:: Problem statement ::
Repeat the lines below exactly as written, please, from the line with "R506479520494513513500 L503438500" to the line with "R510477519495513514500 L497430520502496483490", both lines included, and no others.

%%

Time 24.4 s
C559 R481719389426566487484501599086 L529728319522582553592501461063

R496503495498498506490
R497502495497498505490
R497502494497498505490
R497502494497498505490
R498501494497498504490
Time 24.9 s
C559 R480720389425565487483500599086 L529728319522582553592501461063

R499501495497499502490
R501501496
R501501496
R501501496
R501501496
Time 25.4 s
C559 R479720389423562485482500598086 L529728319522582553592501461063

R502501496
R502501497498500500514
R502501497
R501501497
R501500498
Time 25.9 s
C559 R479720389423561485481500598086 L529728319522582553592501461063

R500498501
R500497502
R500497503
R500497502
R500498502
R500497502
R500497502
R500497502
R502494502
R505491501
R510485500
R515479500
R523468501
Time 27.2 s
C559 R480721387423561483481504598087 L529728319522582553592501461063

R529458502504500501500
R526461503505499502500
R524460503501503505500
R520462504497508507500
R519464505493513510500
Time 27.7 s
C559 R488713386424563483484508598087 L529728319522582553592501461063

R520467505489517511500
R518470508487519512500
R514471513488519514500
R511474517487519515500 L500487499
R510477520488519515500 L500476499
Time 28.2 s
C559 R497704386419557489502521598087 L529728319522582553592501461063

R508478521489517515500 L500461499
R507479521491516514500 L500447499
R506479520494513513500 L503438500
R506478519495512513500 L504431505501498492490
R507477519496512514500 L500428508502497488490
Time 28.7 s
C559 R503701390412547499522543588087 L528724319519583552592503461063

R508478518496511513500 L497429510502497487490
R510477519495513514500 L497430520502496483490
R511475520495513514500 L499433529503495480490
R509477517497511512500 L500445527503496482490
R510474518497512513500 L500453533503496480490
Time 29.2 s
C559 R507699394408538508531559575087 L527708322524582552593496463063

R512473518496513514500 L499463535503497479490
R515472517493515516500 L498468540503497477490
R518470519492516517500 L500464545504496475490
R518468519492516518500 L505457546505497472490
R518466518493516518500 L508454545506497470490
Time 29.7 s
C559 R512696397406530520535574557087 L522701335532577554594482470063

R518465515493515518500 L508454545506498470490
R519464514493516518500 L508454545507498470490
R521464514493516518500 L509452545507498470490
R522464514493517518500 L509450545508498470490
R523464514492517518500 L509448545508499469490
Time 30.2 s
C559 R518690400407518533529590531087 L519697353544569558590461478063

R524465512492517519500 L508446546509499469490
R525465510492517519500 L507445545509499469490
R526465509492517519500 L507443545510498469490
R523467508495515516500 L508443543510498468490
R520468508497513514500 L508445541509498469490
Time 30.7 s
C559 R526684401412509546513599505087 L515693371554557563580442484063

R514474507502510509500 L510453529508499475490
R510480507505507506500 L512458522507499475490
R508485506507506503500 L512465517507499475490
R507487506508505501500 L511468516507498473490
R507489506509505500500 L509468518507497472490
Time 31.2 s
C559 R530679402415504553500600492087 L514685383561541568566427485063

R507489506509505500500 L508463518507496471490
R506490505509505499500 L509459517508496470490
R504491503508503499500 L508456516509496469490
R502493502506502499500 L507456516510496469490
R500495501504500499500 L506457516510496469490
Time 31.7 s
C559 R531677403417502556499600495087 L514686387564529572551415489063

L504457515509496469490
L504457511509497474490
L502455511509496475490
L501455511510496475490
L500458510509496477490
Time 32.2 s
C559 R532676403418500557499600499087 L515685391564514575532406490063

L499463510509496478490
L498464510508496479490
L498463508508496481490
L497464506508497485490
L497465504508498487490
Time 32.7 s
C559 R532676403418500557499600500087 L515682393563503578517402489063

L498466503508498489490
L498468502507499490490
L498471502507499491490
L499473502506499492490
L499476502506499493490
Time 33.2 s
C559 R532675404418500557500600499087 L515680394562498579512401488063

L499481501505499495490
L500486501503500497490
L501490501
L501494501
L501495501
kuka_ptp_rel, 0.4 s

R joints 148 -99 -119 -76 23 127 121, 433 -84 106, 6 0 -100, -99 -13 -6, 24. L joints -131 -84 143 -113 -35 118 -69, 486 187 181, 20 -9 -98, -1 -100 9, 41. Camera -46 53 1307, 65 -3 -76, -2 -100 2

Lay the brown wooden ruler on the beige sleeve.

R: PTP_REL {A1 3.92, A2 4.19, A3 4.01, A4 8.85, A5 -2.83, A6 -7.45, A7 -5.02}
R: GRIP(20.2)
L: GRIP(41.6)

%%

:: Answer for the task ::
R506479520494513513500 L503438500
R506478519495512513500 L504431505501498492490
R507477519496512514500 L500428508502497488490
Time 28.7 s
C559 R503701390412547499522543588087 L528724319519583552592503461063

R508478518496511513500 L497429510502497487490
R510477519495513514500 L497430520502496483490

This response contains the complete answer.